Stamping one foot on Hebe's flabby neck, Johan pressed hard enough to strangle her, then let up a bit. "I ask you, where is the library?"
Wedged amid debris, suffocating, Hebe gasped, "You'll- never-"
"I always," corrected Johan.
Sticking two fingers in his mouth, he flicked them at the ceiling. Instantly there whispered down a fine mist all about the room. Droplets hissed louder as they settled on spilled books and seawrack. As the mild rain touched Hebe's face, she screamed as if burned and struggled valiantly. The evil mage only shifted his stance and mashed her throat harder. Smoke began to fizzle from tables and parchment. The old librarian struggled and writhed.
"It bums savagely, does it not, Hebe?" Johan's gleaming pate sported glistening raindrops at a half-inch removed, for his invisible aura shielded him. "Don't open your eyes, else you'll be blinded. Tell me, quickly, and I'll release you. Where lies the fabled library?"
"You'll s-suffer!" Shuddering, the tough old woman tried to protect her face with her elbows. "The t-townsfolk will f-find you-"
"You waste breath." Exasperated, Johan picked up the gaff with the rusty shark hook. He snagged the point through Hebe's scalp and began to pull, twisting. Blood flowed. "The library is where?"
"Ar-Arboria! Aghh!" Helplessly Hebe flailed her arms as iron tore and acid ate her flesh. Squirming in pain, she babbled, "D-deep in the forest! Fol-follow the coast south to Fulmar's Fort!

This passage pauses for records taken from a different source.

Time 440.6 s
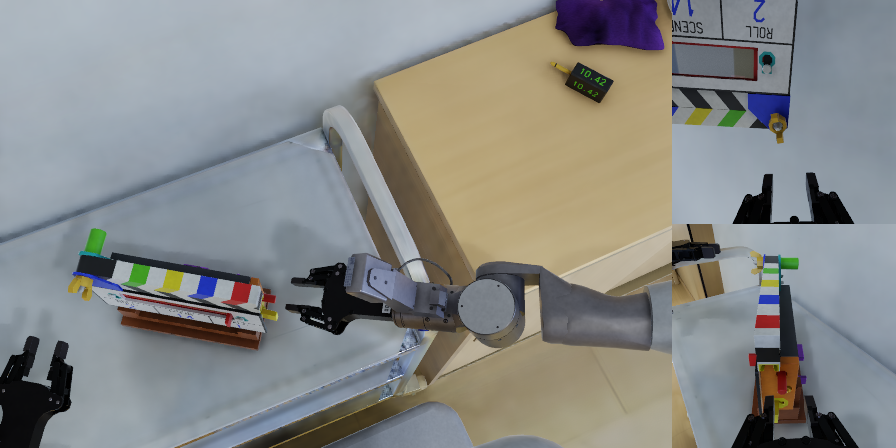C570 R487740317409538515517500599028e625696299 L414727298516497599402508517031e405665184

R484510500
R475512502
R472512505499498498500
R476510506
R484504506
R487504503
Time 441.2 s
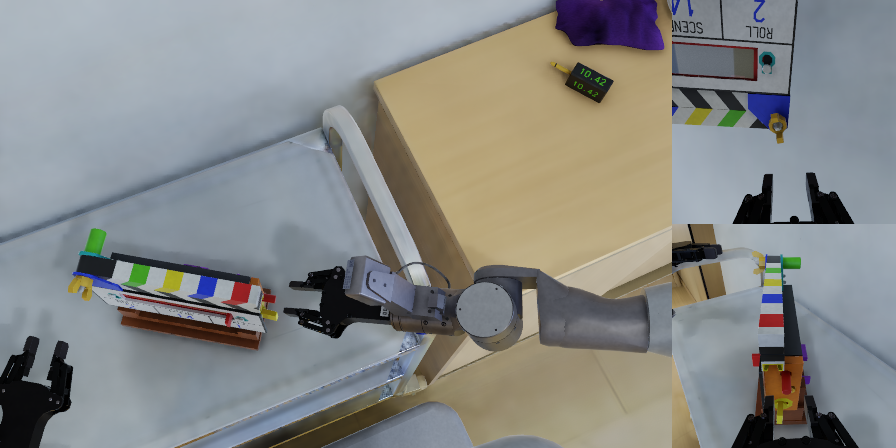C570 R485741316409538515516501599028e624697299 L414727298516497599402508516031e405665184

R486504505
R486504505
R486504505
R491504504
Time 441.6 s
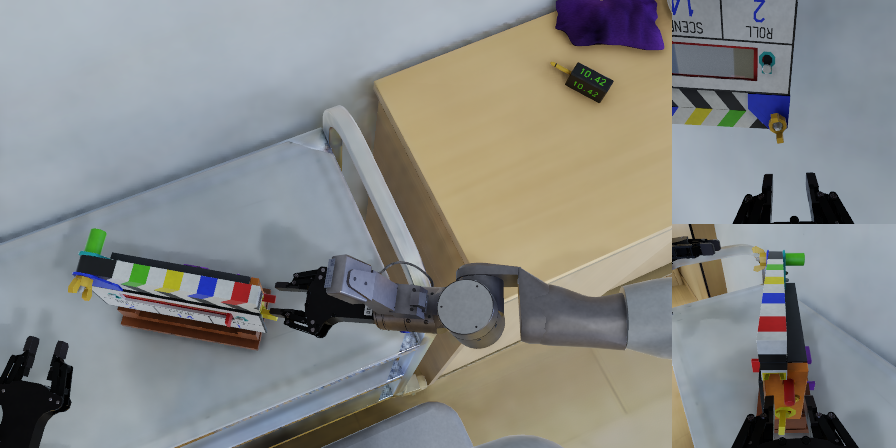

Wh-where the river spills to the sea, follow its b-banks into the depths! But you'll never survive Shauku! Oh, p-please, release m-me! I'm dying!"
"True, but too slowly." Still pinning the sage, Johan picked up a thick book no bigger than his hand. Stooping, he struck the sages nose, making her yelp, then shoved the book in her mouth and stamped with his free foot. Choking, the sage bucked and shuddered but couldn't squirm free. Johan added, "I'll release you dead, I'm afraid. I couldn't bear you babbling my destination to others."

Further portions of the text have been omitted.